A recent BSD Now episode (#291) discussed an article about Taco Bell Programming. The idea is that Taco Bell is one of the most successful fast food chains in the US and its entire menu is composed of only a few basic ingredients: meat, cheese, lettuce, tomato, onion, flour tortilla, corn flour tortilla, spices. All basic stuff, but they can be reorganized and arranged into a dozen or more permutations.

It reminded me of the 1986 Jon Bentley challenge. The challenge was simple enough by today's standards: given a text file, do a word frequency analysis on it and print the n most common words in the file. He enlisted Don Knuth to solve the problem, which he did, with a custom language he'd designed called WEB. Knuth's program was mathematically elegant and used a bespoke data structure perfectly tuned to solve the problem. It also had bugs that made it incorrect.

Doug McIlroy, when presented with Knuth's WEB program, complimented its design and cleverness, then produced a new implementation of it in a six-part UNIX shell script:

tr -cs A-Za-z '\n' | tr A-Z a-z | sort | uniq -c | sort -rn | sed ${1}q

Not only is McIlroy's solution more correct than Knuth's custom WEB app (har har), it's short and sweet. In fact, it's trivial to understand if you use UNIX regularly and still easy to digest in simple terms if you don't. It uses four different programs found in the base system, and it only calls sed because head hadn't been written yet.
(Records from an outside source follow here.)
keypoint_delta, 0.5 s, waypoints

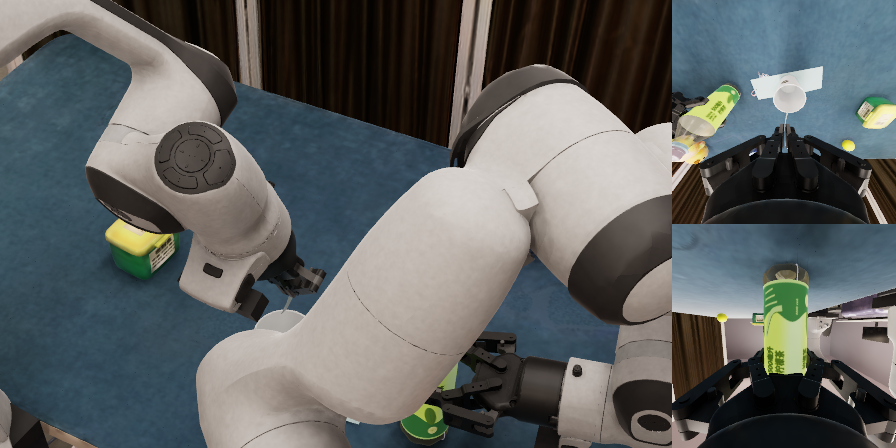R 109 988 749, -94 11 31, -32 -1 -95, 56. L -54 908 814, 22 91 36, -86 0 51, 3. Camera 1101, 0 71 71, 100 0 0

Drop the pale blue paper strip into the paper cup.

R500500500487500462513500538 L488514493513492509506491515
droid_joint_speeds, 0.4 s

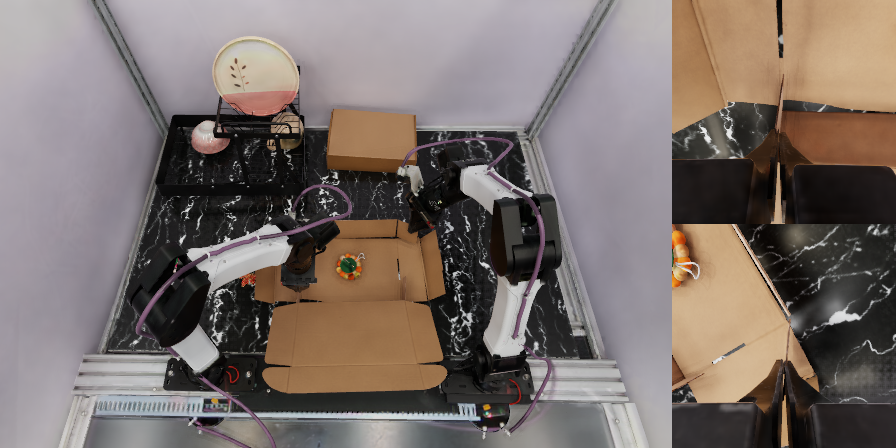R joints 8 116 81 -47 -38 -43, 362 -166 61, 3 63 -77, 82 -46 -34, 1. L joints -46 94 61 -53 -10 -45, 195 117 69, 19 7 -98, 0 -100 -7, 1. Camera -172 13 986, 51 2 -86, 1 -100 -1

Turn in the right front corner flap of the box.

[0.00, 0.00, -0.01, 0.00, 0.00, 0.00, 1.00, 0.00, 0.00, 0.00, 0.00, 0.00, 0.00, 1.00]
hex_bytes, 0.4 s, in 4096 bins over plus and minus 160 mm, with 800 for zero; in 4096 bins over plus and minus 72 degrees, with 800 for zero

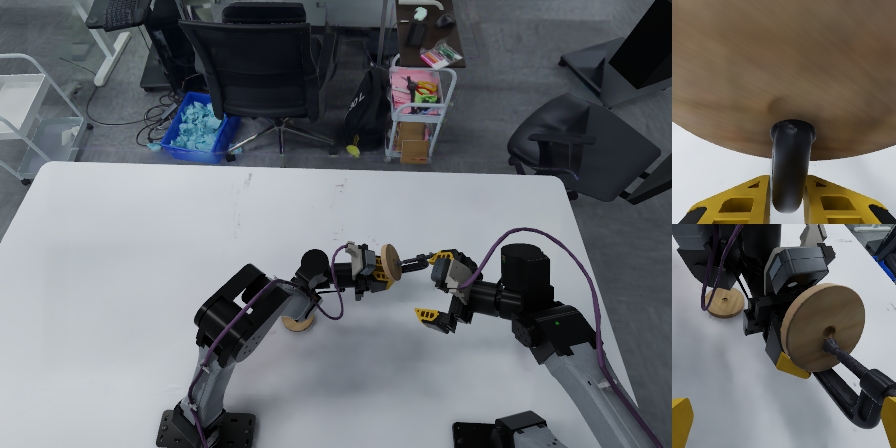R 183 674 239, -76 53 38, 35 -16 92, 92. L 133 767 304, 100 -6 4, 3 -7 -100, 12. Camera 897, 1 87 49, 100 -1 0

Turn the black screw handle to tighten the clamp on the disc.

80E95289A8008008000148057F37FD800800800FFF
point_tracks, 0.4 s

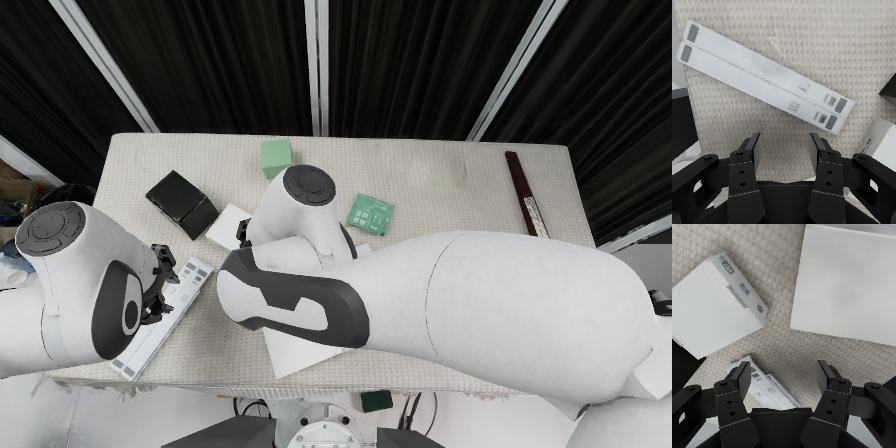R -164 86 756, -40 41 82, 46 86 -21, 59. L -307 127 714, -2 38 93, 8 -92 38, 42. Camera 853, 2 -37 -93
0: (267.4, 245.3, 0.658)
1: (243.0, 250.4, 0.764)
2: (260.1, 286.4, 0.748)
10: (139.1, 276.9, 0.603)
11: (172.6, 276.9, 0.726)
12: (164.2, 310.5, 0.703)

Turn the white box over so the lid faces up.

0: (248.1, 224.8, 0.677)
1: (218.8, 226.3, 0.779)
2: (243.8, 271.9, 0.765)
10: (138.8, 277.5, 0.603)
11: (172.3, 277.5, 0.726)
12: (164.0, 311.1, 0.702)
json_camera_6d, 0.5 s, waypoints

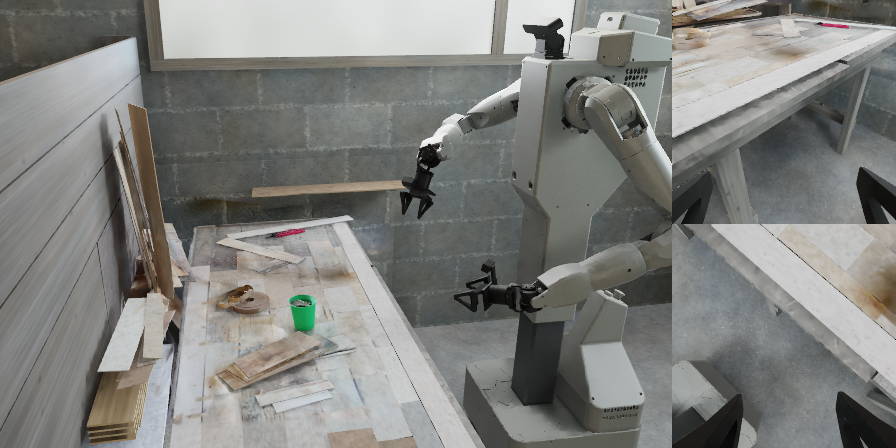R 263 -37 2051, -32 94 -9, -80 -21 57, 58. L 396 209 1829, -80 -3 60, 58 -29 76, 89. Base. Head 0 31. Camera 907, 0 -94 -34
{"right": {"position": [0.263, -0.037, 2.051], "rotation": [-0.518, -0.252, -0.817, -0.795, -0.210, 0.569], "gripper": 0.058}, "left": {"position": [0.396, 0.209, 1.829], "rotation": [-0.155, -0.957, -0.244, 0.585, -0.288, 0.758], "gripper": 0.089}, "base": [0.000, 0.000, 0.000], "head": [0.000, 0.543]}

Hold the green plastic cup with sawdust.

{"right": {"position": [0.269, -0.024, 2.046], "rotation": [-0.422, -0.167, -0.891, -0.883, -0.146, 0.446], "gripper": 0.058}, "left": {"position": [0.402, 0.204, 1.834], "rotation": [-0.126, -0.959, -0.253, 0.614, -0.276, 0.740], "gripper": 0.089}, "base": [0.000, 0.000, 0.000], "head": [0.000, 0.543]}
It doesn't require you to download and install the WEB runtime and compile "knuth-1.wb" into a binary that you will only use once in your lifetime.

McIlroy's solution was Taco Bell Programming at its finest, and he taught a valuable lesson that is all too often forgotten, especially now in this era of cloud computing/machine learning/blockchain/distributed buzzword soup. Companies push their complex software as "platforms". The Taco Bell Programming philosophy says that new systems mean new problems and I remember the time I had to pull a McIlroy move of my own several years ago.

I was just a junior sysadmin sitting at my desk, wondering what TV I was going to watch that evening when my boss and his boss walked into my office. When that happens, it's never a good thing.

"John's on vacation and there's a hotfix that the Green Team needs to deploy, can you do it?"

I was on the Blue Team, and we were almost entirely separated from the Green Team except by a few endpoints that relayed our data over to them sometimes, and they never invited us to see how their sausage was made. I say "them", but really the Green Team was one guy: John. John was a senior ops engineer and there was no junior to support him. He inherited the role when the last senior left, and he never backfilled a replacement due to never finding a suitable apprentice.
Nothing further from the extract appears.